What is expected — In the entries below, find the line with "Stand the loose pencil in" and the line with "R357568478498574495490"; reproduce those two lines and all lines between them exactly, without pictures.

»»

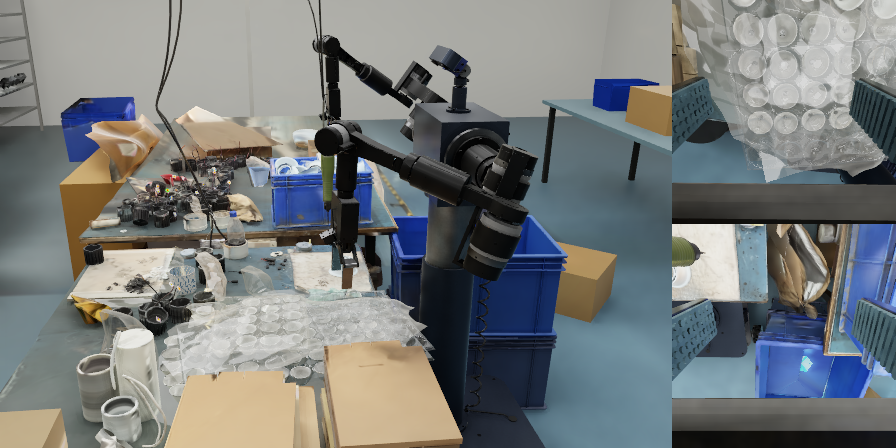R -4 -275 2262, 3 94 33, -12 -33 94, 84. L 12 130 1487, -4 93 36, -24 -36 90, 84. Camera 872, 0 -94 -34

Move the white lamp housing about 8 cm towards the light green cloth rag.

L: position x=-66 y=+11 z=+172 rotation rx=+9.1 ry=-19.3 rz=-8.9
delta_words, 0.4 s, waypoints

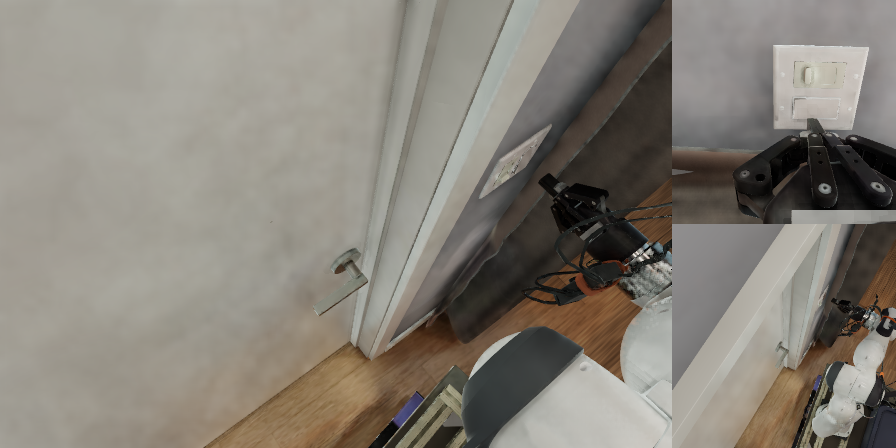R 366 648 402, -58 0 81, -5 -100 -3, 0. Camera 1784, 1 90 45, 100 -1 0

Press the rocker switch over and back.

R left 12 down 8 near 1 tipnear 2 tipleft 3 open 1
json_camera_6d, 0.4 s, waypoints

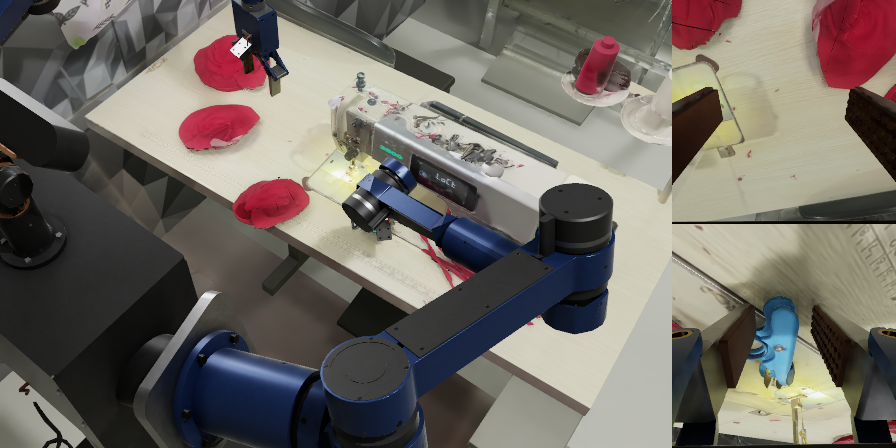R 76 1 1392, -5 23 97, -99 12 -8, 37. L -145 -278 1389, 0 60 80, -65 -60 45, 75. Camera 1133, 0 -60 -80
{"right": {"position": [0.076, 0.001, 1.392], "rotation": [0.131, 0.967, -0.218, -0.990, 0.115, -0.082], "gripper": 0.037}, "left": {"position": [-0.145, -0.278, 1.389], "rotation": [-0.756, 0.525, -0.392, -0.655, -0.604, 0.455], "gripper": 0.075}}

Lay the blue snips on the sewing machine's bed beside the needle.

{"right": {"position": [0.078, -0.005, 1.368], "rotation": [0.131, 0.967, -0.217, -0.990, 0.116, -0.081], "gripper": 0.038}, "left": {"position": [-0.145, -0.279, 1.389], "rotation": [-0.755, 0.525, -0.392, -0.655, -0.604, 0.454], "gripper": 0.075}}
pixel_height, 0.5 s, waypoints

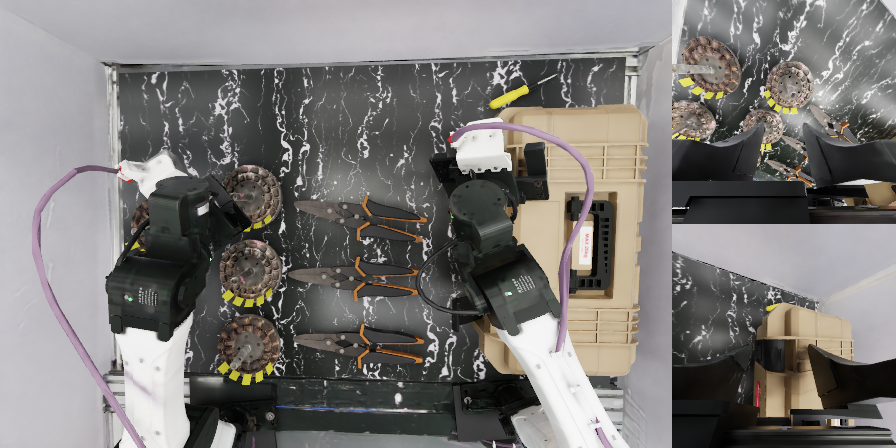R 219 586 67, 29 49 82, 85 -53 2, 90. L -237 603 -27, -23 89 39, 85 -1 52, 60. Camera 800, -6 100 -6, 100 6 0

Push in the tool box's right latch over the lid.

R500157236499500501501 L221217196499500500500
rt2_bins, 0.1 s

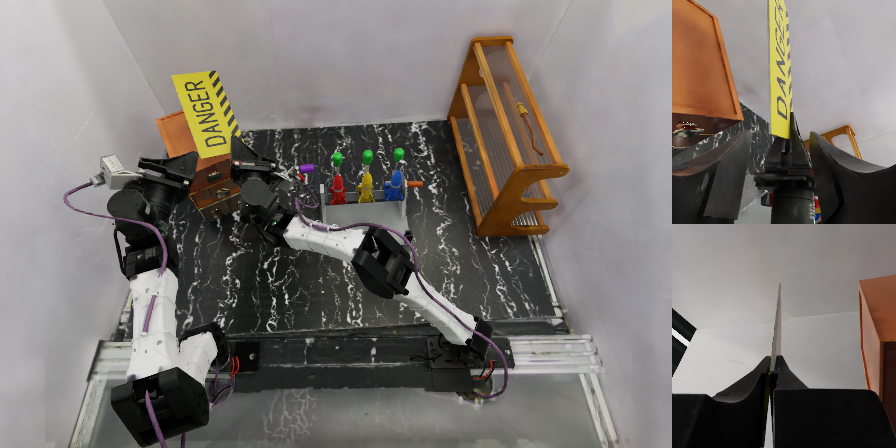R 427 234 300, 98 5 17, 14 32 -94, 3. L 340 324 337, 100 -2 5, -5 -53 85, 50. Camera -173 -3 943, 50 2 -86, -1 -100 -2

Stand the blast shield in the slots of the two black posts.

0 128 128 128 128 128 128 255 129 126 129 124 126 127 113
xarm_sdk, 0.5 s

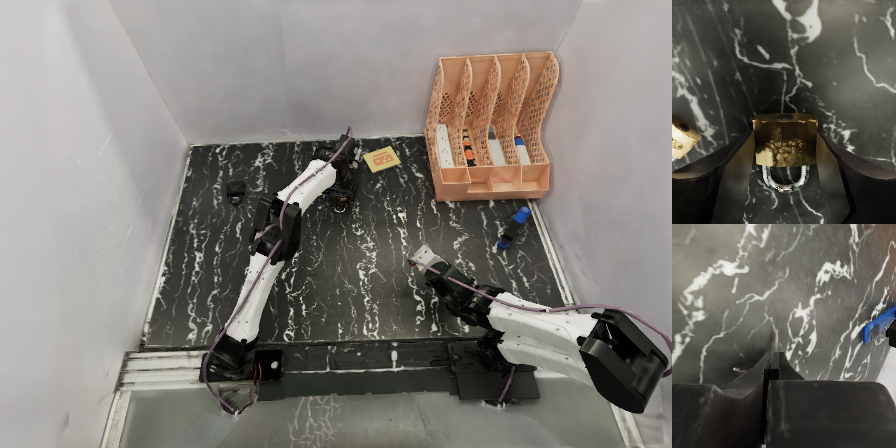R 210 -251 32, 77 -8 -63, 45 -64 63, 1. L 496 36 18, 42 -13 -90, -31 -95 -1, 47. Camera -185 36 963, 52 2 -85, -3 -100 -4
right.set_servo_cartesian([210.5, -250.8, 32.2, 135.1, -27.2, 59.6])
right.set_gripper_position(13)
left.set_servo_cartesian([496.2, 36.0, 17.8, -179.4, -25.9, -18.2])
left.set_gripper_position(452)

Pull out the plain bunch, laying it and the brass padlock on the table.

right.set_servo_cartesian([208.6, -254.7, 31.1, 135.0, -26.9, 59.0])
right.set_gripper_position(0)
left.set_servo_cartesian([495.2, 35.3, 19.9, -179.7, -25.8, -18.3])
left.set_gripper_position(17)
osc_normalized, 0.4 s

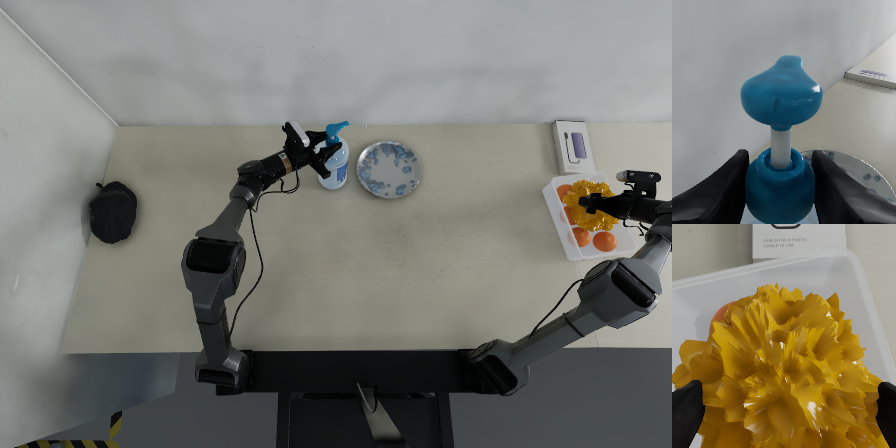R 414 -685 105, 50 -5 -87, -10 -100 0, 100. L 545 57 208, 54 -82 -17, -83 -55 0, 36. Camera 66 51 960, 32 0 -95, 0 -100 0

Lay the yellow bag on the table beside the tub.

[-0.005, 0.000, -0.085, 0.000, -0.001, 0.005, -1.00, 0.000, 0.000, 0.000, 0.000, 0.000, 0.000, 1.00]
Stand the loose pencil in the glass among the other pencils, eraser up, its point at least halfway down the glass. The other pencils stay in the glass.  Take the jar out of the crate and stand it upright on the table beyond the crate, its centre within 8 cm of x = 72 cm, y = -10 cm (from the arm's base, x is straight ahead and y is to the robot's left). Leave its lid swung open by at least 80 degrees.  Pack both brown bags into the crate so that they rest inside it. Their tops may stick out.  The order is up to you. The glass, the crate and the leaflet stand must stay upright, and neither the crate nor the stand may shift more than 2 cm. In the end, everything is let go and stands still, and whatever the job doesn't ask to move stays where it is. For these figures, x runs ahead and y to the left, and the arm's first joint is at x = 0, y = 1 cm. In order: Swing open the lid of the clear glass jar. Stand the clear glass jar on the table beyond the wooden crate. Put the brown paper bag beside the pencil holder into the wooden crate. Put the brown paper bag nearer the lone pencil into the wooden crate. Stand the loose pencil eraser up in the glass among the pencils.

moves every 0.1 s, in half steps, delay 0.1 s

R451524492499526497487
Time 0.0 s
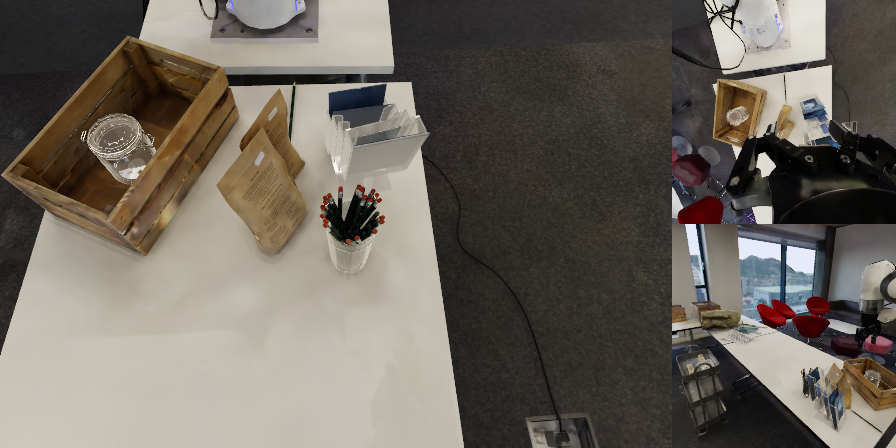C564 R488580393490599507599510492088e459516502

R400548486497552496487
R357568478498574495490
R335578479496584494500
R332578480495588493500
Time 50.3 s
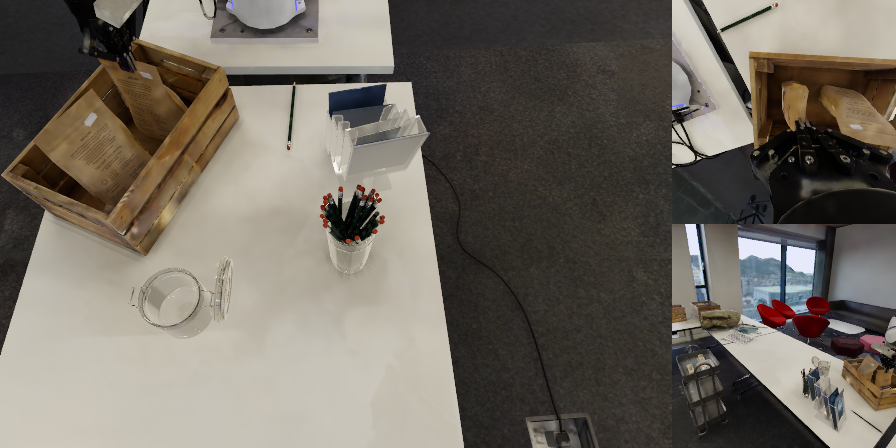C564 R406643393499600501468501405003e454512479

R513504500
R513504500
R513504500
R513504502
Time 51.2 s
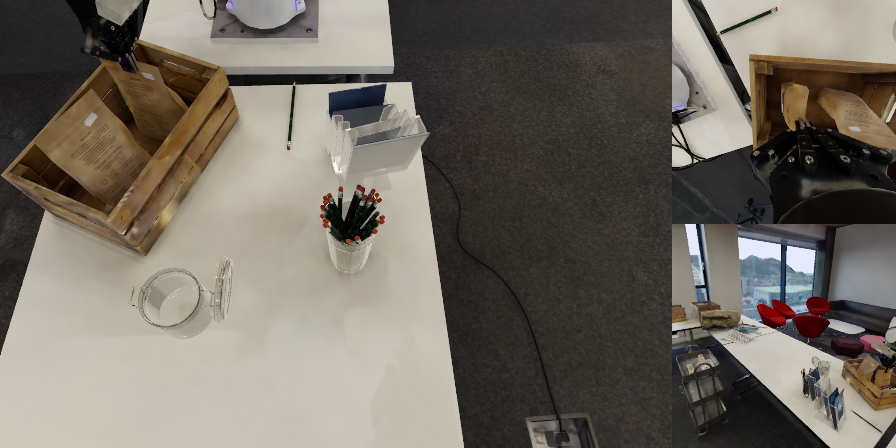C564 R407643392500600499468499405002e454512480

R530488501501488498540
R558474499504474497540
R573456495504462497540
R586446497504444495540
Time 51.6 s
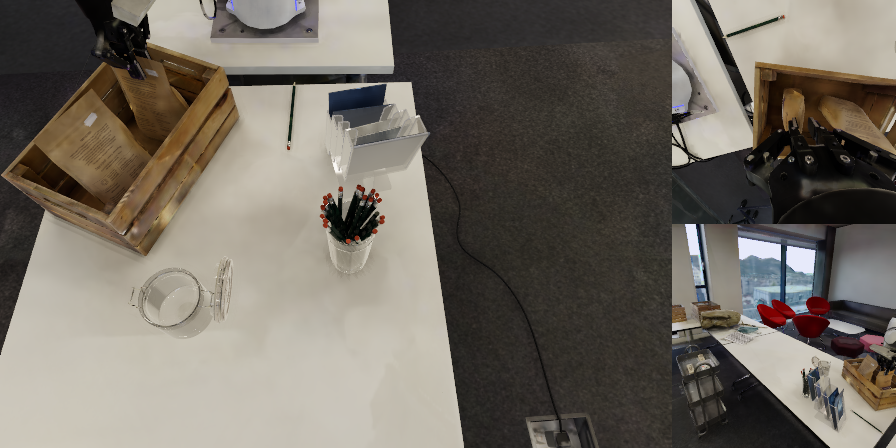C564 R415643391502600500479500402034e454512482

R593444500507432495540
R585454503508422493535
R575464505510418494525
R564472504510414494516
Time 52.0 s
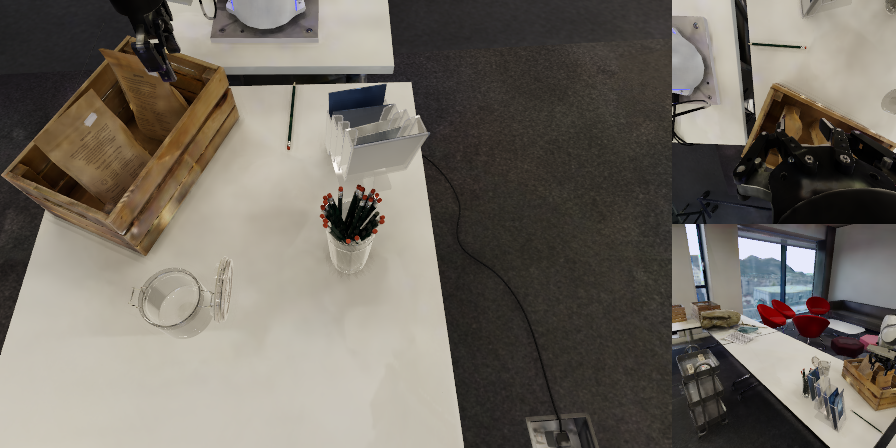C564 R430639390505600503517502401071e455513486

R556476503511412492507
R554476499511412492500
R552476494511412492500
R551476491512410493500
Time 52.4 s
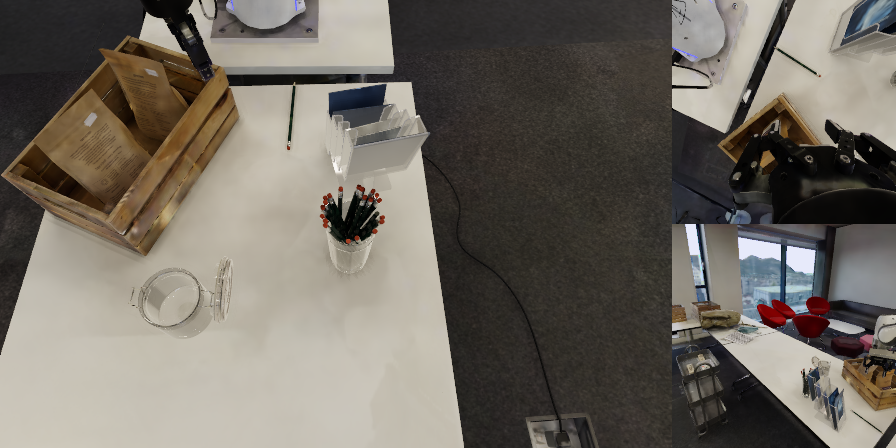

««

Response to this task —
Stand the loose pencil in the glass among the other pencils, eraser up, its point at least halfway down the glass. The other pencils stay in the glass.  Take the jar out of the crate and stand it upright on the table beyond the crate, its centre within 8 cm of x = 72 cm, y = -10 cm (from the arm's base, x is straight ahead and y is to the robot's left). Leave its lid swung open by at least 80 degrees.  Pack both brown bags into the crate so that they rest inside it. Their tops may stick out.  The order is up to you. The glass, the crate and the leaflet stand must stay upright, and neither the crate nor the stand may shift more than 2 cm. In the end, everything is let go and stands still, and whatever the job doesn't ask to move stays where it is. For these figures, x runs ahead and y to the left, and the arm's first joint is at x = 0, y = 1 cm. In order: Swing open the lid of the clear glass jar. Stand the clear glass jar on the table beyond the wooden crate. Put the brown paper bag beside the pencil holder into the wooden crate. Put the brown paper bag nearer the lone pencil into the wooden crate. Stand the loose pencil eraser up in the glass among the pencils.

moves every 0.1 s, in half steps, delay 0.1 s

R451524492499526497487
Time 0.0 s
C564 R488580393490599507599510492088e459516502

R400548486497552496487
R357568478498574495490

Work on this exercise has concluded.